Quando Kevin chega à escola, ele não está de bom humor para passear gentilmente as crianças assustadas por essa situação, insistindo que uma professora, Maria ( America Ferrera ) Venha para o passeio para lidar com eles. Kevin não é um herói provável. Ele mal é relutante. Ele é simplesmente um cara que apareceu e, finalmente, fez algo extraordinário.
Esta não é uma história de super -herói, no entanto, ele é tratado com mais empatia do que, digamos, o pai mau de Tom Cruise em “Guerra dos Mundos”. Há um fio interessante tecido na história sobre pais ausentes e arrependimento, que se estende até além de Kevin, seu falecido pai e seu filho.
Observar Ferrara e McConaughey dirigirem este ônibus escolar pelas chamas e os cabos de energia em colapso às vezes trazem a mente “velocidade”. Ocasionalmente, isso se torna um pouco longe demais no espetáculo e você começa a questionar o quanto a ação foi aumentada para a excitação do público.
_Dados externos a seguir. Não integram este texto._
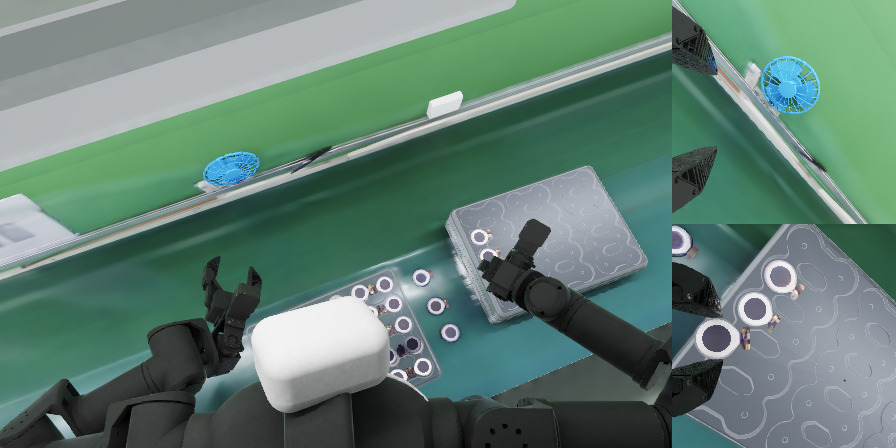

Talvez essas coisas realmente tenham se desenroladas como se apresentam, mas às vezes parece que você está de repente no Universal Studio Tour.
Ainda assim, é impossível tirar os olhos da tela, longe do inferno e do sentido de nossa própria pequenez e desamparo para “lutar contra isso”, o que quer que isso signifique. Certamente existe uma versão desta história, adaptada do romance de Lizzie Johnson “Paradise: uma luta de uma cidade para sobreviver a um incêndio americano”, que poderia ter se concentrado nos bombeiros. Eles recebem um holofote aqui, e o chefe dos bombeiros pode dizer que essas queimaduras estão piorando a cada ano. Mas se você está procurando esse filme, talvez deva recorrer a Joseph Kosinski’s “Apenas o corajoso.”
“The Lost Bus” é sobre algumas pessoas comuns em uma situação impossível, apenas tentando sobreviver. Embora não seja difícil arrancar emoção de uma platéia assistindo crianças em perigo, também, de certa forma, chega ao coração do assunto.
“The Lost Bus”, um lançamento de filmes originais da Apple em teatros selecionados em 19 de setembro e streaming no Apple TV+ em 3 de outubro, é classificado como R pela Motion Picture Association of America para “Idioma”. Tempo de execução: 129 minutos. Três estrelas em quatro.